Snobbism

Mr. and Mrs. Andrews, Thomas Gainsborough, 1748

Snobbism

I was reminded of how much I hate snobbism by another biography of a philosopher.  Having just finished Ray Monk’s Wittgenstein: The Duty of Genius, from which I learned about a man, an era and a creative philosophical method – I hoped to get an analogous mental windfall from Cheryl Misak’s biography of Frank Ramsey, a towering figure, still unfamiliar to me.
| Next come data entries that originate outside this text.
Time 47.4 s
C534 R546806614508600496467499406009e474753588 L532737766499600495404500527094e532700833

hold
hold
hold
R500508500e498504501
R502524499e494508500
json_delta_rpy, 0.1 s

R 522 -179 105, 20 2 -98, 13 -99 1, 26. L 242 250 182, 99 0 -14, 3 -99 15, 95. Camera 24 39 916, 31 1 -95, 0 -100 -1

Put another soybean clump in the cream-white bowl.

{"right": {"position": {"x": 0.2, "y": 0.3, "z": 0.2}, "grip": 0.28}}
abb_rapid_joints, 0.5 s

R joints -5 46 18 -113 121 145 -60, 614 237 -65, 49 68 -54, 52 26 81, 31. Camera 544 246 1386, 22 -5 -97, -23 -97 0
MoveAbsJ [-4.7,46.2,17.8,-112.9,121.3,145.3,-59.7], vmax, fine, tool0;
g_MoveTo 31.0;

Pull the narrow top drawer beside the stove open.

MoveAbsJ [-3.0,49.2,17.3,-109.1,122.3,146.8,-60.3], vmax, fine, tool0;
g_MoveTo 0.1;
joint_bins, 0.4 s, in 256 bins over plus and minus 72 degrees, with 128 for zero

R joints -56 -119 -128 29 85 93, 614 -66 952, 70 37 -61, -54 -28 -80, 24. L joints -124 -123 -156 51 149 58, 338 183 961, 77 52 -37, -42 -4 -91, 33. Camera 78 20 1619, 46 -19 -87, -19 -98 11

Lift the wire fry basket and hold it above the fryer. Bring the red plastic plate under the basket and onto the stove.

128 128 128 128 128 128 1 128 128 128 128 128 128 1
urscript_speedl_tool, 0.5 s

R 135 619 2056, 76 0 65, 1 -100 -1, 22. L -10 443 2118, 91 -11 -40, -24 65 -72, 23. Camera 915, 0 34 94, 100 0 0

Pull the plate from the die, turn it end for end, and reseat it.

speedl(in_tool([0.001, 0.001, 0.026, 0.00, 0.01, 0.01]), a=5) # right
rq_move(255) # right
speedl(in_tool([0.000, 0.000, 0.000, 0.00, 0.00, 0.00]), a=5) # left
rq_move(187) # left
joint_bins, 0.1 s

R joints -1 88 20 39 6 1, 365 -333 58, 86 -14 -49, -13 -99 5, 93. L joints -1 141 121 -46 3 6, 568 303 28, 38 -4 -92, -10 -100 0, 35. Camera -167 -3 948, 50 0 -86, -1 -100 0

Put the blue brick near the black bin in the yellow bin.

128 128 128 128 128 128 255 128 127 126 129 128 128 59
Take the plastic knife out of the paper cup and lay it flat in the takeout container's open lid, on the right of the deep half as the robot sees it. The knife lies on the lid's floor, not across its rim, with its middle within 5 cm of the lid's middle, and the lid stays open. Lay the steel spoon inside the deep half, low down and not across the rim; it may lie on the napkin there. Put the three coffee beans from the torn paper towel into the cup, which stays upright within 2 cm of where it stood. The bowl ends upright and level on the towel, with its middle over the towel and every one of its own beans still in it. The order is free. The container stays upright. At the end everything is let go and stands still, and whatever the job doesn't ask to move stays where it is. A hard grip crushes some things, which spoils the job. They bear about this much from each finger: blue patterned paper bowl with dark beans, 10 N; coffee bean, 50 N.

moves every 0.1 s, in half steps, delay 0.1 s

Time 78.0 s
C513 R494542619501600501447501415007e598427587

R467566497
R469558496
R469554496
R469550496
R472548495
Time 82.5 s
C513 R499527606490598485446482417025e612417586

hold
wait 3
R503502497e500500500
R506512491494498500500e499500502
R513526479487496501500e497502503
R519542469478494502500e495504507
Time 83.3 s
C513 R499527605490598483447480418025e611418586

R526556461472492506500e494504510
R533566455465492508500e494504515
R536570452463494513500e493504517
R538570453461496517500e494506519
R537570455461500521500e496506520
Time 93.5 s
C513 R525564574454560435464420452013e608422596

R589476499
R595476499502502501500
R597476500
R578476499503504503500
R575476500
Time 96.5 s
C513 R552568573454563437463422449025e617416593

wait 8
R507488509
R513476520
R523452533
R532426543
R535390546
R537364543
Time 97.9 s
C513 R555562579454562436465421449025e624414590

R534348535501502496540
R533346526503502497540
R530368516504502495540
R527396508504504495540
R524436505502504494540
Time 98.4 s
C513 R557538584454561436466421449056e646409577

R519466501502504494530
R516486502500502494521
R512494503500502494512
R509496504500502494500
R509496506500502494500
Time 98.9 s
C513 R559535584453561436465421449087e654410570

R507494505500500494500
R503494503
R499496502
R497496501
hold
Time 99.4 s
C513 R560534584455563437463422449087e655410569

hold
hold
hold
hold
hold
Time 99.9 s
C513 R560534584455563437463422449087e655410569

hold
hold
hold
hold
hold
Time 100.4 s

Ramsey’s a key player in several adjoining top-of-the-ladder-of-intellect disciplines: mathematics, philosophy and economics, to name three.  A number of abstract instruments and moves are named after him:  Ramsey Pricing, Ramsey’s Problem, the Keynes-Ramsey Rule, Ramsey Sentences, the Ramsey Test for Conditionals, Ramsification, Ramseyan Humility.  He is said by his biographer to have anticipated the work of Kurt Godel and Alan Turing as well as decisively influencing Wittgenstein’s turn from his earlier position in Tractatus-Logico-Philosophicus toward the one he still fills in contemporary culture as the author of Philosophical Investigations.

He died in November of 1929, prematurely and unexpectedly, of jaundice. He was 26.  The major thinkers of his time and place (England’s Cambridge University) mourned him sincerely.  I’m almost as interested in philosophers’ lives as in their thought, since a realized achievement in thought is often intertwined with a life.  More than in other disciplines, in philosophy the life sometimes serves as a test of the thought.  Can they live their views?  If they can, what does that look like?

So what stopped me by the time I finished chapter one?  It was Misak, the biographer: a woman, doubtless gifted enough to take on this formidable task — every evidential detail of which she’s hunted down like a well-schooled hound at a foxhunt.  Don’t come as you are.  Dress for the hunt.  Red coats please.

I’ll pause for my personal recollections of English snobbery.  Some years ago, an English friend and colleague set up a series of invited lectures for me at various English universities.  After one talk, an attendee phoned my friend to report:

She was wonderful.  She hates it here!

After a different talk, at the informal post-lecture gathering of students and faculty, one student emphatically characterized English society to me as –

“a culture of intimidation.”

Unhappily Misak, Ramsey’s biographer — recounting his start as a child of “the intellectual aristocracy,” including the social ranking details pertaining to his parents – herself affects little literary curls of the lip and tiny clinkings of the silver chains of status that simply chill me to the bone.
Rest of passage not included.